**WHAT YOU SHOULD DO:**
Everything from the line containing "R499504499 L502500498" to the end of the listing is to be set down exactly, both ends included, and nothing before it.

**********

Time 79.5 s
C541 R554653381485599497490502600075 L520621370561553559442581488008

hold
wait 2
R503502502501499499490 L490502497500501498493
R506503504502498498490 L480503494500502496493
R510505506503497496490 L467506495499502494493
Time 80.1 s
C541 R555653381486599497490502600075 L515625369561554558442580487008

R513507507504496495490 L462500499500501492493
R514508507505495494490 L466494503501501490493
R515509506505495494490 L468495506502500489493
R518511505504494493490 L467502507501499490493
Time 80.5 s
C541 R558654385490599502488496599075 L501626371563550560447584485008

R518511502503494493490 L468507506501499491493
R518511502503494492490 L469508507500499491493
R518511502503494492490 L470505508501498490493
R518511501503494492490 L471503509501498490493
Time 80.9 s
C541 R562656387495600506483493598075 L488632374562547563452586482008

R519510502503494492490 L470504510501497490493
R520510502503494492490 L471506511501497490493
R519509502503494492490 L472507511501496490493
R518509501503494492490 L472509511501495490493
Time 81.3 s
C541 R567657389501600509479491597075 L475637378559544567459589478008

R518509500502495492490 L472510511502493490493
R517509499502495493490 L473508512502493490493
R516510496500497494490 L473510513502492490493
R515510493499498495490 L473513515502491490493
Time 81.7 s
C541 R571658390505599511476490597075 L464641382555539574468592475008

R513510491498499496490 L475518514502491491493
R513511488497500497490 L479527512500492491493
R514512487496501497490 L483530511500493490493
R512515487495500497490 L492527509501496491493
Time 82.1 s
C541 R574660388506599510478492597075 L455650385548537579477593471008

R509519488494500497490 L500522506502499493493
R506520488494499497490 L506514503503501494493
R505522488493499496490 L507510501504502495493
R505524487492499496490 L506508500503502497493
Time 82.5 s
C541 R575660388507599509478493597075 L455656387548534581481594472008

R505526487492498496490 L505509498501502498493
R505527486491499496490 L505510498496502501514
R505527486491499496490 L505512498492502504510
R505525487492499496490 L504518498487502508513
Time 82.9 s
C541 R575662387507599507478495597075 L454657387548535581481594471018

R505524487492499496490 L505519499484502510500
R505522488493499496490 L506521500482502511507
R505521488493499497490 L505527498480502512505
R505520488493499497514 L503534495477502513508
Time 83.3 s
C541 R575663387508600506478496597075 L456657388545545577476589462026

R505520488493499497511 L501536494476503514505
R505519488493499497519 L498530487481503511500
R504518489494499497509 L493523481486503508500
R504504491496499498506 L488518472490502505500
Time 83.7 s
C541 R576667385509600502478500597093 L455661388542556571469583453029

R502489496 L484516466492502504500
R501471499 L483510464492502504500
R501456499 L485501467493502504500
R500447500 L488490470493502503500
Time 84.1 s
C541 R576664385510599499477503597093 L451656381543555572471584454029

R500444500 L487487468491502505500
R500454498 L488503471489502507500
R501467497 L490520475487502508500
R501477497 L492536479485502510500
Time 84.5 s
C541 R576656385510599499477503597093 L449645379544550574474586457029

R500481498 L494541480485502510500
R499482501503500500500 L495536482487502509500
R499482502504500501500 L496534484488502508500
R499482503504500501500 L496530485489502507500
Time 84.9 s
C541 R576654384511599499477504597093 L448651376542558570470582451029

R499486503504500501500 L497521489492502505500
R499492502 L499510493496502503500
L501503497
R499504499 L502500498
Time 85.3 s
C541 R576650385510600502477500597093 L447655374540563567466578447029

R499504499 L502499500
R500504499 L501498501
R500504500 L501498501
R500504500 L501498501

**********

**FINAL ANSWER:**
R499504499 L502500498
Time 85.3 s
C541 R576650385510600502477500597093 L447655374540563567466578447029

R499504499 L502499500
R500504499 L501498501
R500504500 L501498501
R500504500 L501498501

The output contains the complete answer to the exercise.